De kiwi uit Nieuw-Zeeland legt in verhouding het grootste ei. Het ei is bijna net zo groot als het lichaam van de kiwi zelf. Na het leggen duurt het zo’n 70 dagen voordat het ei is uitgebroed. De kleine kiwi zorgt daarna voor zichzelf en is daarmee een nestvlieder. De investering bij kiwi’s zit daarom in het ei; door een groot ei te maken ontwikkelt het jong zich ver door in het ei.
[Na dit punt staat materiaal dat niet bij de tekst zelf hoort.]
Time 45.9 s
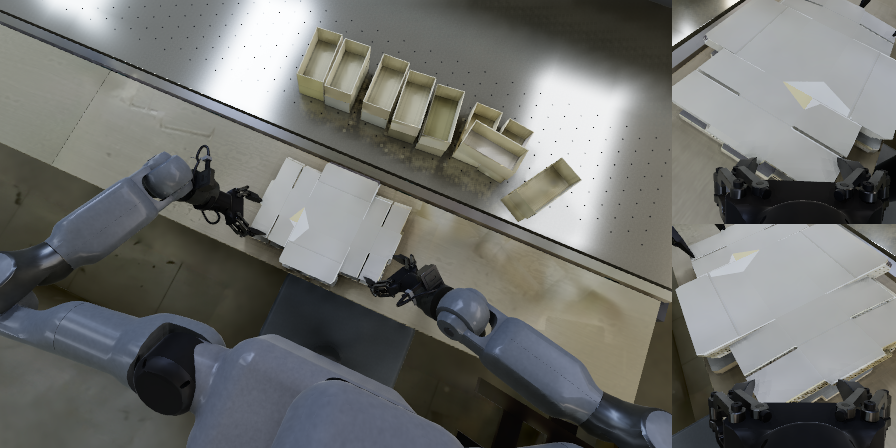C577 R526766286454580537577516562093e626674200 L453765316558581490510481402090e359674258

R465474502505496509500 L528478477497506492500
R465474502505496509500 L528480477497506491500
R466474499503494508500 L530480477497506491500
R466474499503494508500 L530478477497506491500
Hierdoor besteden kiwi’s, na het uitkomen van het ei, geen tijd aan het voeren van het jong.
Veel of weinig eieren
Hoeveel eieren een vogel legt, hangt vaak samen met de moeite die een vogel stopt in het maken en uitbroeden van eieren, hoeveel eieren er onder een vogel passen en in het aantal te voeden jongen. Oftewel; hoeveel ze ‘investeren’ in hun eieren. Sommige vogels stoppen veel tijd en energie in de eieren zelf. Andere vogels doen meer moeite als de eieren uitgekomen zijn. Diersoorten investeren niet alleen in hun nakomelingen, maar ook bij andere onderdelen van voortplanting, zoals bij de verleiding.
Hongerige jongen
Er zijn veel vogels die investeren in het zorgen voor hun jongen. Zo ook koolmezen. Koolmezen leggen gemiddeld 8 tot 10 eieren per keer. Ze bouwen hun nesten op plekken waar eieren en jongen beschermd zijn tegen slecht weer en roofdieren. Koolmezen zijn nestblijvers: na het uitkomen blijven de jongen voor ongeveer een maand in het nest en zijn ze afhankelijk van hun ouders. Beide ouders voeden en beschermen de jongen.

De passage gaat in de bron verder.